なので、時々撥水加工をしたりする必要がある。ところが、よくあるスプレー式の撥水加工だと、最初は勢いよく水をはじくのだが効果の低下が割と早い。また、この撥水加工作業が結構メンドーで、ついついというか、ほとんどできないという人が多いという。もちろん、私もその一人。
 
ところが、これだと半年に1回パッチを張り替えるだけでOKなのだという。しかも、これまたバイオの力で防カビ効果もあるという。で、サトイモの葉っぱがどんなに長雨でも綺麗に水を弾いていられるのは、葉っぱが生きているためで、この技術によって発生した細胞も当然生きている。
 
例えが悪いが、カビが全体にくまなく蔓延っているみたいな状態。実際、顕微鏡で試作品で処理したレインウェア表面を覗かしてもらったが、びっしりと細胞に覆われていた。でも、その細かい細胞の間にはこれまた細かい隙間があるので透湿性も高いそうな。
 
「このパッチを貼れば何でも撥水加工が出来るのか?」って聞いたら今のところ繊維系のものだけしか実用に耐えないとのことだった。
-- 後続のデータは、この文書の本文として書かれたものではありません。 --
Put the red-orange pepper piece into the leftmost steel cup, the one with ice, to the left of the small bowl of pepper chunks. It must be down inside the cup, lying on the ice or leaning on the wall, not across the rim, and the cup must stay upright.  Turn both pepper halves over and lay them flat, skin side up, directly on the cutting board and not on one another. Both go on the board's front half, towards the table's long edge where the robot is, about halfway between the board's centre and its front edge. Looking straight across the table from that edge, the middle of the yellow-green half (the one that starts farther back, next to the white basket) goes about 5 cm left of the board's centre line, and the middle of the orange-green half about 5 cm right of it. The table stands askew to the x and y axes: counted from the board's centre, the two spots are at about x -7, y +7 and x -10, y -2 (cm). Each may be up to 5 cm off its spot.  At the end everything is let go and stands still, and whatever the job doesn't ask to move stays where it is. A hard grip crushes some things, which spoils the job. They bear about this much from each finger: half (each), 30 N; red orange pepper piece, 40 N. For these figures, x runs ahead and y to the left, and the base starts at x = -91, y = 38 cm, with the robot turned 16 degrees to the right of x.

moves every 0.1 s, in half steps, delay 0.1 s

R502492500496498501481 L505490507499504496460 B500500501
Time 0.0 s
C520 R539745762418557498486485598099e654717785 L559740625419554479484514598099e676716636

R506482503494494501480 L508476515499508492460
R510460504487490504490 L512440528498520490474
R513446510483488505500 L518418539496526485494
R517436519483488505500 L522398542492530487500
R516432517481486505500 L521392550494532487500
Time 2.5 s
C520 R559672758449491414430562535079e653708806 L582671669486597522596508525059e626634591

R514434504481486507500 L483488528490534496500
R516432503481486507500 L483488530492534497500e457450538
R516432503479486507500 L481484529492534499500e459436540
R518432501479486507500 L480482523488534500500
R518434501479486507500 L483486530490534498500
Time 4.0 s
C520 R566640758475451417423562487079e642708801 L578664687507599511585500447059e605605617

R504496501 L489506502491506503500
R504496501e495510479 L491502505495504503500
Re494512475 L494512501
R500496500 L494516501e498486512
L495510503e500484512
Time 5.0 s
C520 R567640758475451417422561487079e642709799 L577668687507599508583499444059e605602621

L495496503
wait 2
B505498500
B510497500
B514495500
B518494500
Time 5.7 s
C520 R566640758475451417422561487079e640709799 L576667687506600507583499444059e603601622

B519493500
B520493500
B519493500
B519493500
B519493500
一個一個の細胞からは植物の根っこみたいなのが伸びていて、無数に伸びたそれが繊維の隙間を通ってガッチリ絡みつきしっかりと定着しているそうな。
 
だから、鉄板やプラスチックみたいなものだと擦れたり、雨が当たる時の力で簡単に細胞が剥がれてしまうとのことだった。
 
レインウェアだけでなく、テントのフライシートやタープ等繊維系のものならパッチを貼るだけで簡単に撥水加工ができ、将来的は色々な物に応用できそうである。サスガ、博士だけはある。同級生としてハナタカダカな気分にさせられた一時だった。
 
実用化にはコスト面や安全性の確認などクリアしないといけない課題がいくつかあるとのことだったが、モノとしてはかなりイケてると思う。友達のよしみで実験台になって実際に使ってみることになり、その撥水パッチなるものを2枚もらってきた。
 
これで雨降りのツーリングが楽しみになってきた。